Stream processors are subscribers that pull data from Event Hubs for the purposes of transformation and statistical analysis. Use Azure Stream Analytics and Apache Spark for complex processing such as aggregation over time windows or anomaly detection.
If you want to act on each event per partition, you can pull the data by using Event Processing Host or by using built in connector such as Logic Apps to provide the transformation logic. Another option is to use Azure Functions.
Partitioning
A partition is a portion of the event stream. The events are divided by using a partition key. For example, several IoT devices send device data to an event hub. The partition key is the device identifier. As events are ingested, Event Hubs moves them to separate partitions. Within each partition, all events are ordered by time.
A consumer is an instance of code that processes the event data. Event Hubs follows a partitioned consumer pattern. Each consumer only reads a specific partition. Having multiple partitions results in faster processing because the stream can be read concurrently by multiple consumers.
Instances of the same consumer make up a single consumer group. Multiple consumer groups can read the same stream with different intentions. Suppose an event stream has data from a temperature sensor. One consumer group can read the stream to detect anomalies such as a spike in temperature. Another can read the same stream to calculate a rolling average temperature in a temporal window.
Event Hubs supports the Publisher-Subscriber pattern by allowing multiple consumer groups. Each consumer group is a subscriber.
For more information about Event Hub partitioning, see Partitions.
Event Hubs Capture
The Capture feature allows you to store the event stream to an Azure Blob storage or Data Lake Storage. This way of storing events is reliable because even if the storage account isn’t available, Capture keeps your data for a period, and then writes to the storage after it’s available.

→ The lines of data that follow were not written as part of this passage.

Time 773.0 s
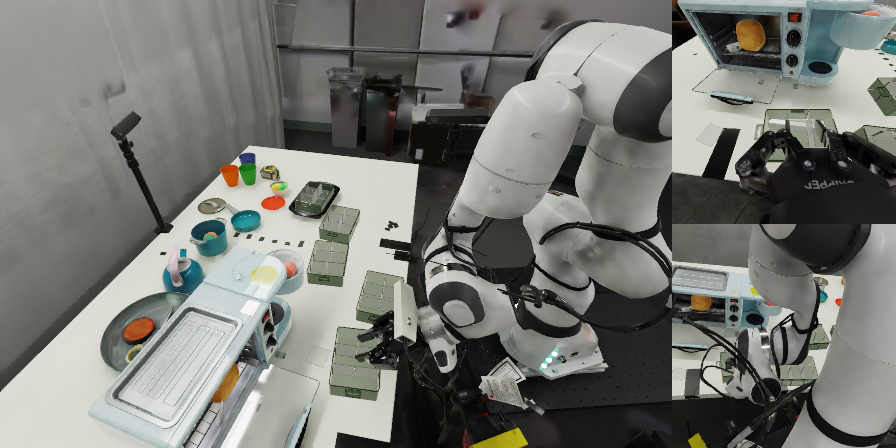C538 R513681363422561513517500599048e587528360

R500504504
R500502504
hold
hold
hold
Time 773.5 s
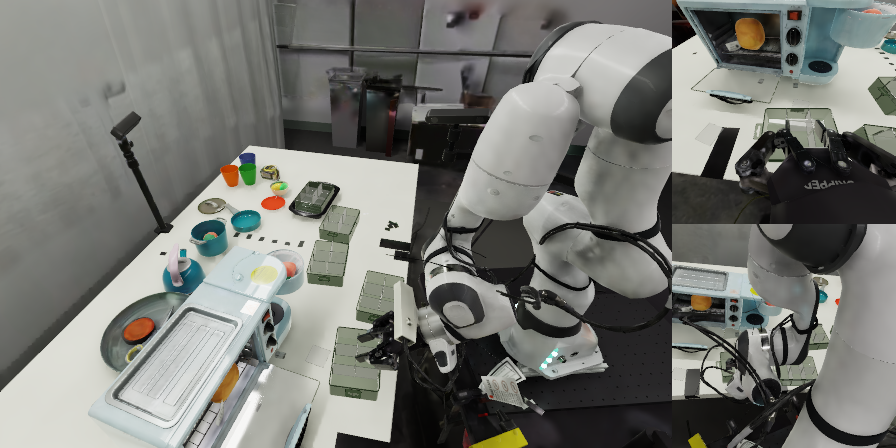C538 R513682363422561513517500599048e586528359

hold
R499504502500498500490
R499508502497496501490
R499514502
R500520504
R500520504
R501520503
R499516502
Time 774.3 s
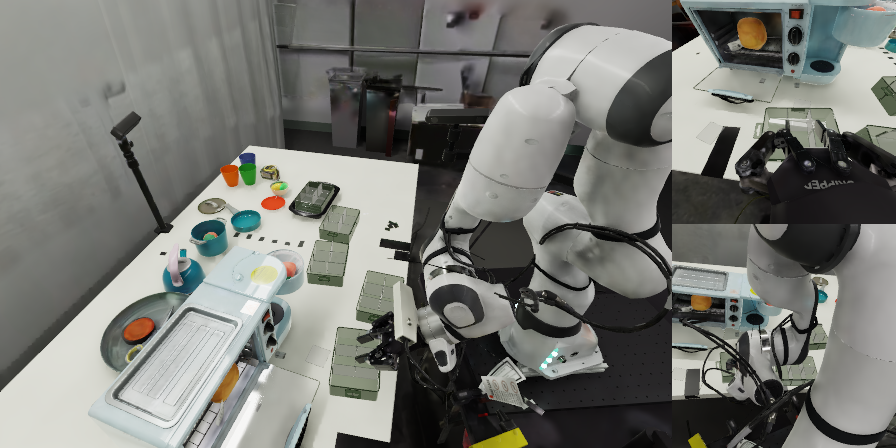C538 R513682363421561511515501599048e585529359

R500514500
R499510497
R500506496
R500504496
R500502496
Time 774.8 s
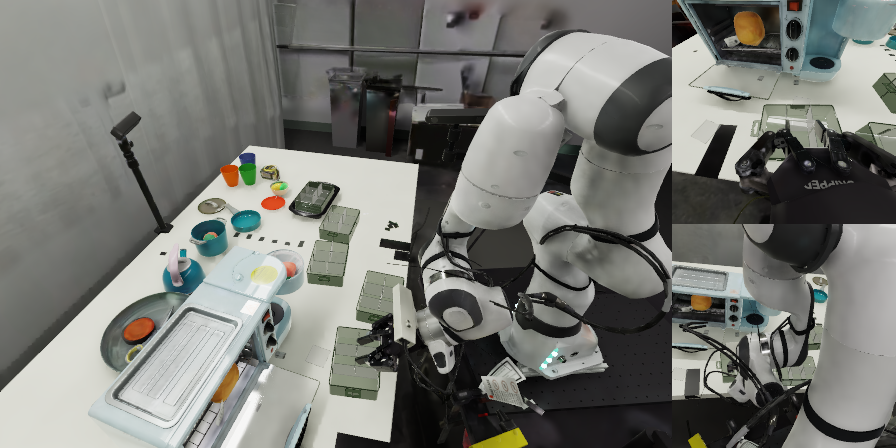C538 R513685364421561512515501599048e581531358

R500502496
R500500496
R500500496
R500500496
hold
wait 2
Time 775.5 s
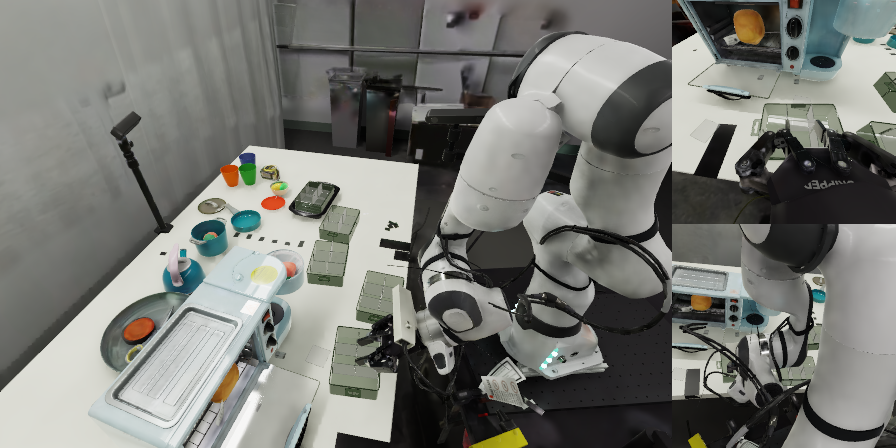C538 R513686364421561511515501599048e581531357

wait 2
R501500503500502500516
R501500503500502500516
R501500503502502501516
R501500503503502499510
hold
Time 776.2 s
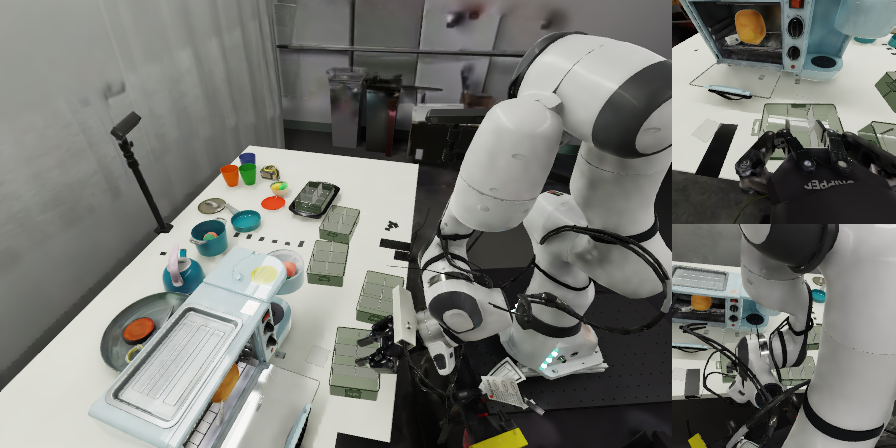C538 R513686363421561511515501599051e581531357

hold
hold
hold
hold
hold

Storage services can also offer additional features for analyzing events. For example, by taking advantage of the access tiers of a blob storage account, you can store events in a hot tier for data that needs frequent access. You might use that data for visualization. Alternately, you can store data in the archive tier and retrieve it occasionally for auditing purposes.
Capture stores all events ingested by Event Hubs and is useful for batch processing. You can generate reports on the data by using a MapReduce function. Captured data can also serve as the source of truth. If certain facts were missed while aggregating the data, you can refer to the captured data.